Dixon showed a photo of his son and his son’s son before the stabbing. He said fishing was one of his son’s great joys. But “he will never, ever be able to do that again.”
PROSECUTOR
Trapp asked for the eight-to-12-year prison sentence Kellum received, noting that the victim is alive and breathing, but “he is not there, and that is what (Kellum) did.”
Trapp said the cell phone video showed that Kellum had a lot of time to think about what he should do when he and the victim stood gesturing and arguing with each other.
“It was not a split-second decision. It was over a minute and half, having the opportunity to think, to respond, to process what was going on. And in the end the choice (Kellum) made was to stab (the victim) in the chest, hitting his heart at a time when (the victim) had no weapon on him and was even backing away from him.” Trapp said Kellum “needs to be punished.”
Kellum did not wish to speak before sentencing, but his attorney Aaron Meikle asked for a lesser sentence than Trapp sought.
JUDGE
Kovoor talked about the case when she announced the sentence, saying she believes Kellum took some positive steps while the argument with the victim was taking place, such as throwing his jacket down and “showed a knife,” but “you could have done other things,” like “call for help.”
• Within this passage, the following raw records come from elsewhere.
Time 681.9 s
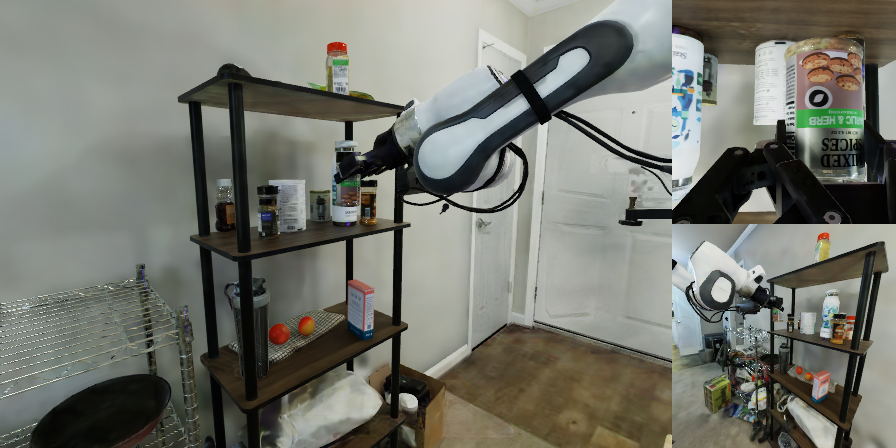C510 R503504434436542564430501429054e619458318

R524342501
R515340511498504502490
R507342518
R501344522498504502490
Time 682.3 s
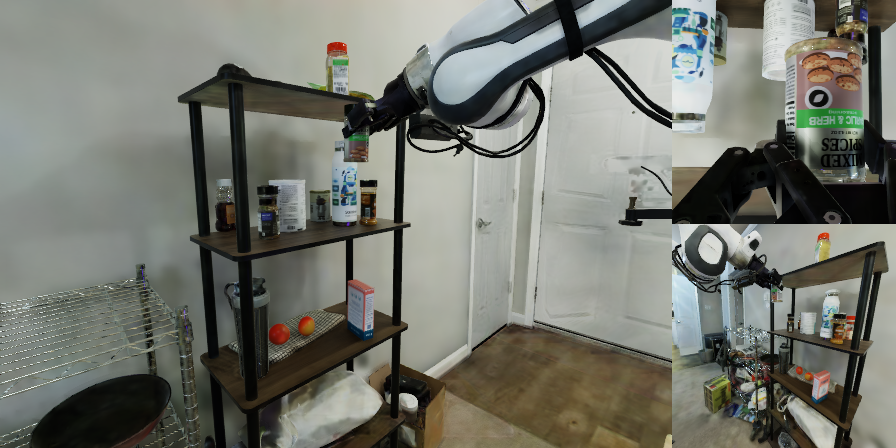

She said he fled from the area, went to a motel nearby, “you hid from police.” She said, “I think you never intended for this to happen.” But she continued, “You don’t go around stabbing people,” adding, “Your first or second, or even third reaction can’t be to pull a knife and stab somebody.”
REPEAT VIOLENT OFFENDER
Before the sentencing part of the hearing took place, testimony was given about Kellum’s first felonious assault conviction in a 1991 case when Kellum was 18 years old — about 35 years ago. Kovoor said it is her understanding Kellum was with his uncle at a bar and that Kellum provided a beer bottle to his uncle, which his uncle used to assault someone.
She said she was not prepared to declare Kellum a Repeat Violent Offender because of a case like that after 35 years with no other felony violent conduct between 1991 and 2025. She said he worked as a security guard and baker in California. If she had declared him a Repeat Violent Offender, Kellum could have gotten additional prison time added to his sentence.
Testimony during his trial was that he lived in the Richmond-Oakland, Calif., area and returned to Warren for a couple of months to visit relatives at the time of the stabbing.
DIED BUT REVIVED
A doctor at St. Joseph Warren Hospital testified at the trial that the stab wound traveled so far down, it caused the area around his heart to fill with blood, causing cardiac arrest and requiring emergency surgery to save his life.
The doctor said the victim “did pass away” in the hospital. “We did resuscitate him. From the cardiac arrest, he was dead for a period of time. We resuscitated him and got him back.”
Dixon testified at the trial that his son suffered brain damage as a result of the stabbing. He said his son was in a program that tries to help the patient move from “a state of having their eyes open but no real connection to the next level of perception of what is going on and connecting with people.” He is “profoundly disabled” and cannot communicate, Dixon said.
None of the witnesses to the stabbing indicated that they could hear what the argument was about.